Con l’arrivo della prossima recessione economica mondiale o europea, l’Italia probabilmente dovra’  scegliere tra il pagare le pensioni, gli interessi sul debito pubblico o gli stipendi dei dipendenti pubblici. Ci sarebbero delle soluzioni, ma sono impraticabili, vista l’attuale struttura del sistema politico e sociale.

Non sappiamo come andra’ a finire, ma una cosa e’ certa: dobbiamo ripartire da capo, azzerando tutto cio’ che e’ stato partorito dalla Carta Costituzionale: regole, sindacati, partiti, istituzioni, etc. scegliendo una nuova strada.

Tra i vari modelli di governo, il piu’ consono per il popolo italiano e’ probabilmente quello cinese basato su un solo partito e nessuna separazione dei poteri.
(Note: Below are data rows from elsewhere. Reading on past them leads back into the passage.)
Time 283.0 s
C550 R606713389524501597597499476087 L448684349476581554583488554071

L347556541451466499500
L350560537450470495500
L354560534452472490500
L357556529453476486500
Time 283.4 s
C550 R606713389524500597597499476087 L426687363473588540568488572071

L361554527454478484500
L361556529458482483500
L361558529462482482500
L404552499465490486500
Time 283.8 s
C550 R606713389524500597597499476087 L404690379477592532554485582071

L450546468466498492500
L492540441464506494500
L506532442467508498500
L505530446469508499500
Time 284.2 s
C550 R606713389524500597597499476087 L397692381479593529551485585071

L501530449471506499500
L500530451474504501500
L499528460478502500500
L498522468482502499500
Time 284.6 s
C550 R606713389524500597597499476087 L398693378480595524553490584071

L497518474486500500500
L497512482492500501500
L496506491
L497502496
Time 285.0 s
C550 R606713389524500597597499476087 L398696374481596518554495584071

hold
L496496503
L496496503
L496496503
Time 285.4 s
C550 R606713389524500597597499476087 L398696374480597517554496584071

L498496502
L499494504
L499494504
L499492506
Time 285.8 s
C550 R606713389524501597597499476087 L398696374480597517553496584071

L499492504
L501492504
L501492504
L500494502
L’accesso alla P.A. e alla scuola politica diventa unico, con maxi concorso annuale dopo la laurea. Carriera politica si’, ma gradualmente e dopo aver dimostrato di saper amministrare la cosa pubblica sin da giovani.

E tutti quelli fuori dalla P.A,…. a creare, vendere, a fare gli imprenditori,… a conquistare il mondo. MAKE ITALY GREAT AGAIN!